Some time ago, Figma, an American design software company, suddenly announced that it would ban DJI's company account.
Why did you say sealed? How come...
Because the United States requires that software services be prohibited from being provided to enterprises on the sanctions list, and DJI is on the list. In short, the United States once again imposed sanctions on DJI to prevent DJI from using the design software of American companies. How will this affect DJI?
Figma is a design software tool. Because it is easy to use, it is not only used in DJI, but also used by many technology companies. However, it is not an irreplaceable design software. There are many similar softwares in China that can be replaced.
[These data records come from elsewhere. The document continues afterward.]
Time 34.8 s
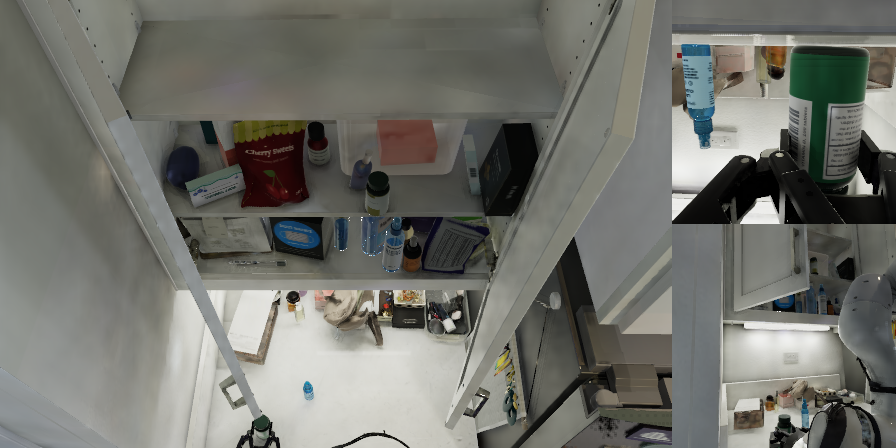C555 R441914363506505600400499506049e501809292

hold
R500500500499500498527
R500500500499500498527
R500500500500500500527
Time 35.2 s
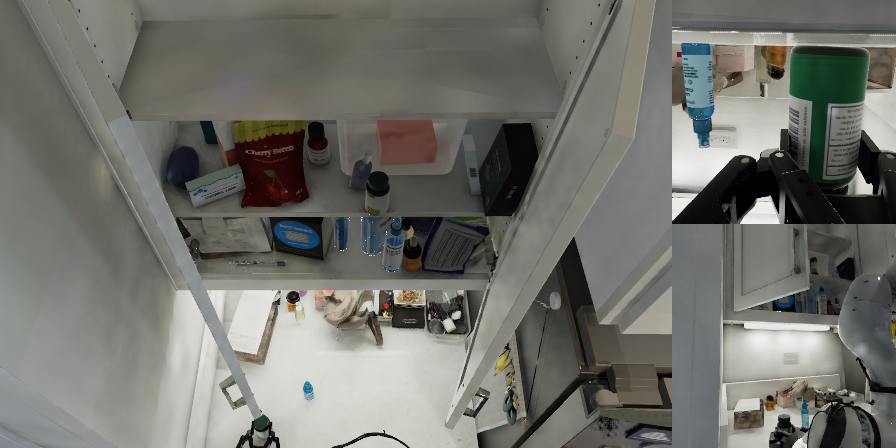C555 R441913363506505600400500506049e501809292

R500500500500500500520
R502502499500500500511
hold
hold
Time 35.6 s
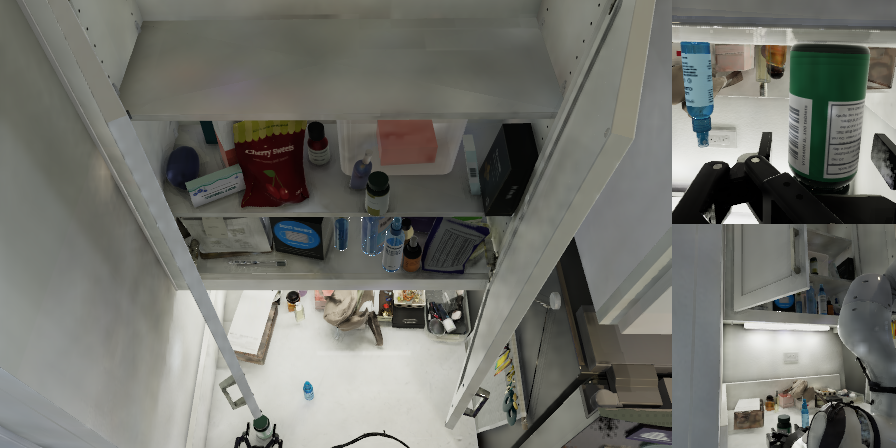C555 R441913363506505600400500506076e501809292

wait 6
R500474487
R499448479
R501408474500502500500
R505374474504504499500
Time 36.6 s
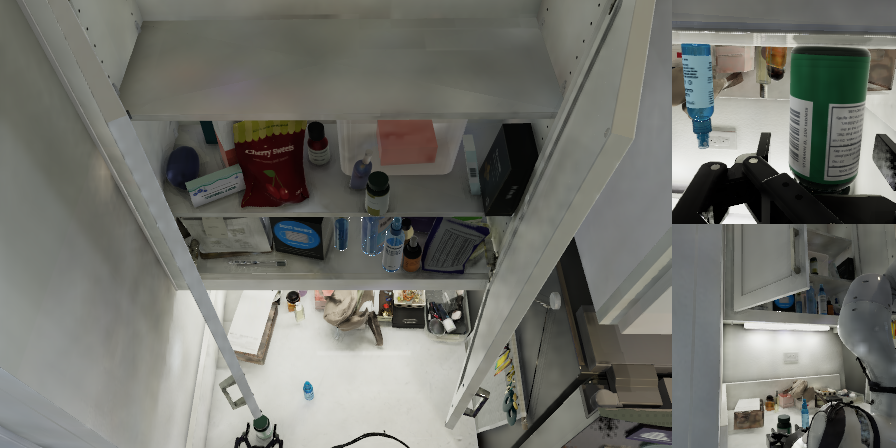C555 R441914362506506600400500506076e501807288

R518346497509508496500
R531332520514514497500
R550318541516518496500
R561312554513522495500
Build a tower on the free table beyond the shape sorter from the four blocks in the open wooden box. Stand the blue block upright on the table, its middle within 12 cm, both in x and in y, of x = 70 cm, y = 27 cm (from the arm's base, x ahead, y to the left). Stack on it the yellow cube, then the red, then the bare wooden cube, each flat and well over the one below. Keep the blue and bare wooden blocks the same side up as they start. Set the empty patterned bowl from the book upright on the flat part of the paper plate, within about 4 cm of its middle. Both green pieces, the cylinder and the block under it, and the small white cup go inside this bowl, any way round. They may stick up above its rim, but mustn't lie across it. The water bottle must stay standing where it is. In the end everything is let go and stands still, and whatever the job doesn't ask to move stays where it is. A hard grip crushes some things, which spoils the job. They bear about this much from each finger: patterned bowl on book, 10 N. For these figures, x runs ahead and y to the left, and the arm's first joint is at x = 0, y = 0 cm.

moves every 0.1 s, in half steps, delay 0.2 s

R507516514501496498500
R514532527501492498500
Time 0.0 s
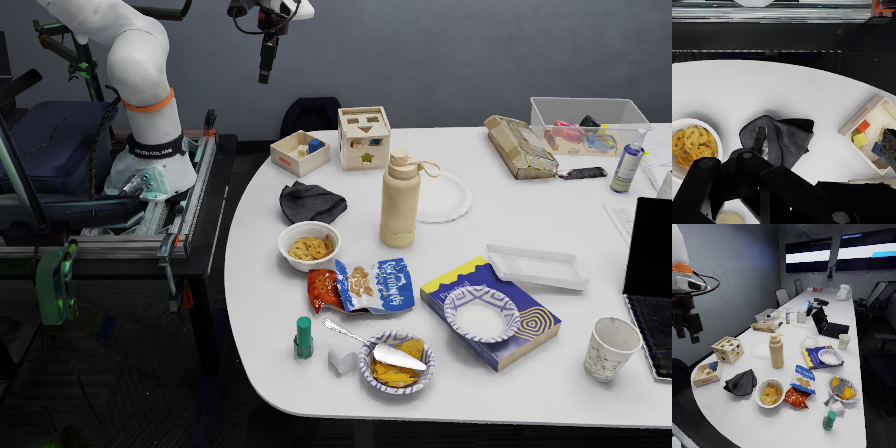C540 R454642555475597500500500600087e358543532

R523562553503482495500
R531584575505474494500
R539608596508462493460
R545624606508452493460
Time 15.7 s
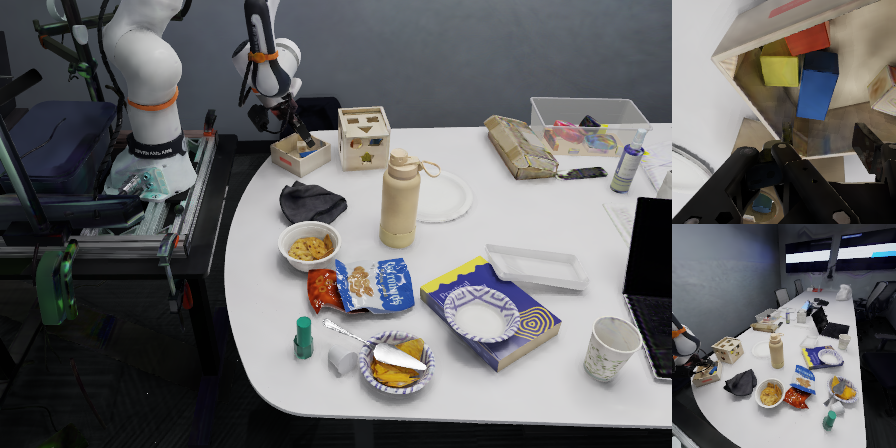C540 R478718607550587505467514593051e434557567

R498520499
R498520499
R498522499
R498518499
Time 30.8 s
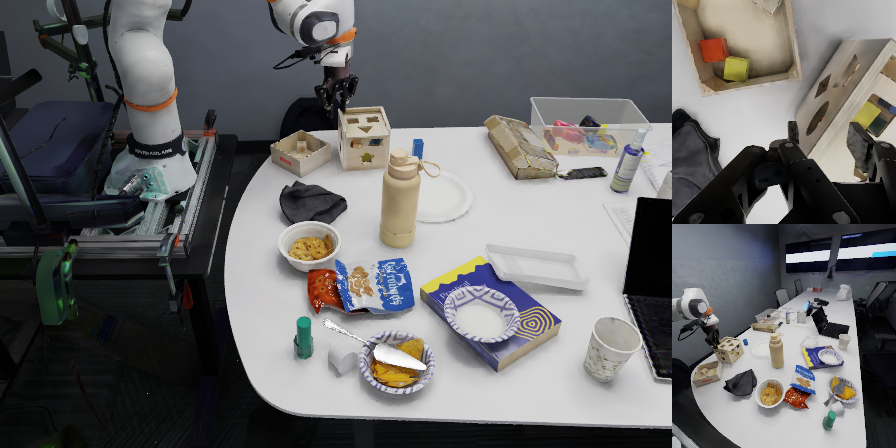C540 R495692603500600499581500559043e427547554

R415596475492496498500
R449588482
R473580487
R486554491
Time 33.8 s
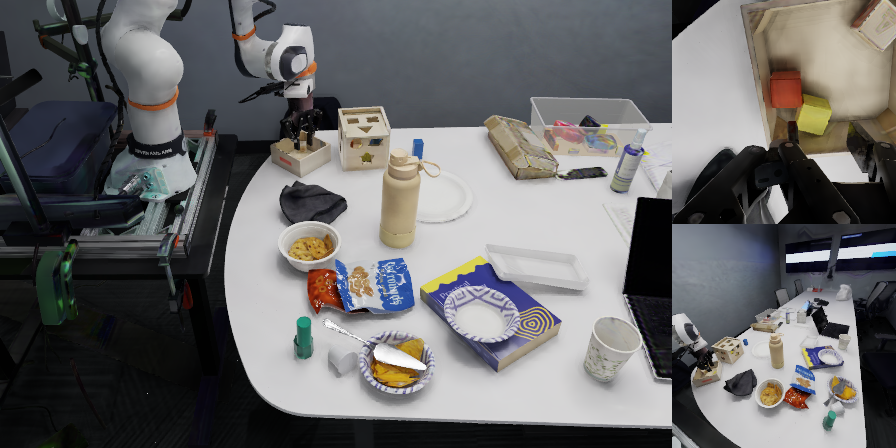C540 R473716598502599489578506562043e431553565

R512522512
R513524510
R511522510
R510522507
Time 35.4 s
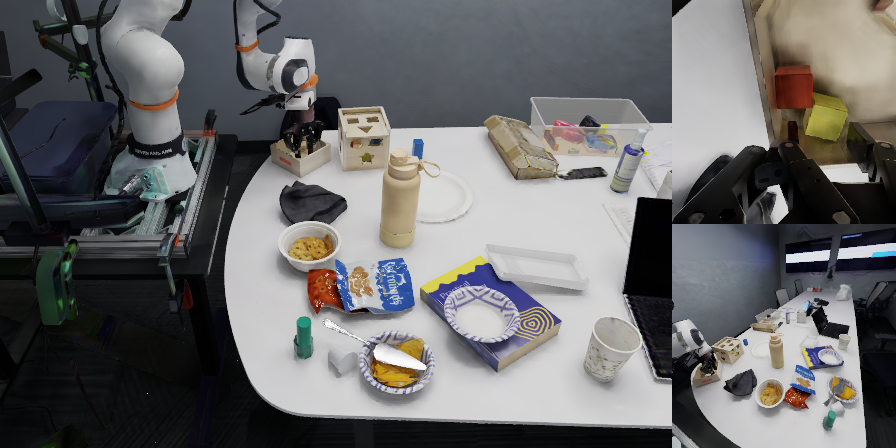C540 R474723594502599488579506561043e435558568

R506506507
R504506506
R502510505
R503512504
At present, thousands of Figma files have been migrated to DJI.
The sanctions imposed by the United States are embarrassing again.
Two or six years have passed since 20 16, and the president of the United States has changed twice, but DJI is still the same DJI. No matter how sanctions are imposed, it can't stop its annual performance growth of 300%-500%, and it has always maintained a market share of 75% in the US market and more than 70% in the world.
Why is DJI still alive after six years of sanctions?
In the past six years, the most popular story is that after DJI was imposed tariffs by the United States, the backhand price increase made American consumers pay the bill, and this confidence came from DJI's strong technical ability.
But American R&D technology is not weak. It still has money, so can't it be built by itself?
The United States can intervene in R&D, but it can't bypass DJI. Disassembling every part of DJI UAV is not only our own production, but also our own writing of the underlying code. No American company can bypass DJI, whether it is patented technology or research method. The technical strength accumulated by DJI has been passed on to the terminal price. The price of drones in DJI is almost the same as that of a mobile phone, which has made the market almost forget that it is a high-tech product. From technology to production, to price and market formation, it has become a competitive barrier for DJI, so American companies want to shake DJI's market position. Do you think they can succeed?